Power acknowledged such measures would be “fundamentally undemocratic,” but, she said, “it’s essential that some set of principles become the benchmarks rather than deference to people (in Israel and the Palestinian Authority) who are fundamentally, politically destined to destroy the lives of their own people, and by that I mean what (columnist) Tom Friedman has called ‘Sharafat.’ “

Egregious equivalence between then-Israeli Prime Minister Ariel Sharon and arch-terrorist Yasir Arafat aside, Power’s ever-present inclination to intervene on behalf of “some set of principles” — her own — is just one of the things that should give pause to lawmakers as they consider her elevation in the national security hierarchy.

Milbank, however, says raising such flags impugns her patriotism, and is therefore wrong.

I wonder how “patriotism” became the fulcrum of Milbank’s argument in the first place. If, as it seems eminently fair to say, Power seeks to strengthen global government at the U.N., she is also simultaneously seeking to weaken the sovereign powers of the US. Does such a policy belong under the rubric of “patriotism”? Perhaps we denizens of what some describe as “post-America” should be discussing whether a “globalist” can also be a “patriot.” Then again, that might take us too close to clear definitions of globalists and patriots. As Saul Alinsky (and Lenin before him) knew, clarity impedes the advance of radicalism (read: globalism, collectivism, totalitarianism, Marxism …).

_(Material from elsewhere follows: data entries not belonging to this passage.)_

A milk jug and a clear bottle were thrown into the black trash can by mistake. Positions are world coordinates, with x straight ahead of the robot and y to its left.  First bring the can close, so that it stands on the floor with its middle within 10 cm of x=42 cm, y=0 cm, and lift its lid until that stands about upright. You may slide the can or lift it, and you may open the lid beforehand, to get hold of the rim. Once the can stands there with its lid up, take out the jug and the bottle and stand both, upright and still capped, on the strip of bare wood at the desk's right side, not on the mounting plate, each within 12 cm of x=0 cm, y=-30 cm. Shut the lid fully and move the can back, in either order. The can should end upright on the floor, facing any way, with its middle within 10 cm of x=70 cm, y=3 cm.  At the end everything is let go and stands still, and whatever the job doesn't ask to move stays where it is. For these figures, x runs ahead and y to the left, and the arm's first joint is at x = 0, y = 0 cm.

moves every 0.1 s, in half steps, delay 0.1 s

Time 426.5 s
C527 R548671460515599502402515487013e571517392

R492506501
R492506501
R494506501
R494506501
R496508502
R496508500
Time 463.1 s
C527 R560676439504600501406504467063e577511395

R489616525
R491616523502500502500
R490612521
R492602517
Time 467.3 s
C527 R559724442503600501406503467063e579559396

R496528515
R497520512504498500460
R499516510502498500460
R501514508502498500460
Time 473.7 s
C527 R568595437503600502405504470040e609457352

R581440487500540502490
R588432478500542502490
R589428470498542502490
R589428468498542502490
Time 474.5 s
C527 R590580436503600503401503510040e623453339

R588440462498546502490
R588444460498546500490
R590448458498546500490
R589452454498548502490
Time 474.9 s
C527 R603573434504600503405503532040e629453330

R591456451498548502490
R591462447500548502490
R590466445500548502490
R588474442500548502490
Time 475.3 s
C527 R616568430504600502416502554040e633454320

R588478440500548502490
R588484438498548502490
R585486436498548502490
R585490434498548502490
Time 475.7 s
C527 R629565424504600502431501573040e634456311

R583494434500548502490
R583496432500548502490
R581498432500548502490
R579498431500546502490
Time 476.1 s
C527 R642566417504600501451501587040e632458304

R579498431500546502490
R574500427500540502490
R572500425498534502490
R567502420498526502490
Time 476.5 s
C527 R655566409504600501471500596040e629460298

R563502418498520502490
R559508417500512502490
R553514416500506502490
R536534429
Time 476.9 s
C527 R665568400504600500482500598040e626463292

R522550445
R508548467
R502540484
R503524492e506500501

Better to keep everything fuzzy, either on purpose or as a conditioned reflex, and offer globalists such as Power a refuge from criticism in “patriotism.”

“Critics of Power won’t get far simply by saying they disagree with her philosophy because it closely tracks that of the president,” Milbank wrote.

This is probably true. This is the conservative case against global government, and the case for American sovereignty and the Constitution. Not incidentally, both American sovereignty and the Constitution are undermined by boosting the powers of the U.N., which is something globalists such as Power support. That’s a non-impugning fact.

As our woman in Turtle Bay, Samantha Power would be in a unique position to further such policies. These might include, as she suggested in 2004 on C-SPAN, re-inventing the Security Council without Russia, China (due to their human rights abuses) and the United States, which she critiqued as “a by-passer of international law and international institutions.” She also supports a U.N. standing army “at the disposal of the (U.N.) secretary general” to deploy in “humanitarian” causes, which she describes as “genocide prevention, or nation-building, postwar occupation, or reconstruction.”

Such an army wouldn’t have to include Americans, she said. “There are a number of countries that … do seem to be ready to put troops on the line on behalf of things that don’t directly implicate their national interests because they have … a sense of their nations as being a part of a global community.”

Do Americans have that global-community sense? I doubt it. Indeed, the obstacle to an army for the secretary general is what Power called “domestic politics” in pesky “member states.” What she dismisses as “domestic politics,” of course, sounds like stirrings of patriotism to me.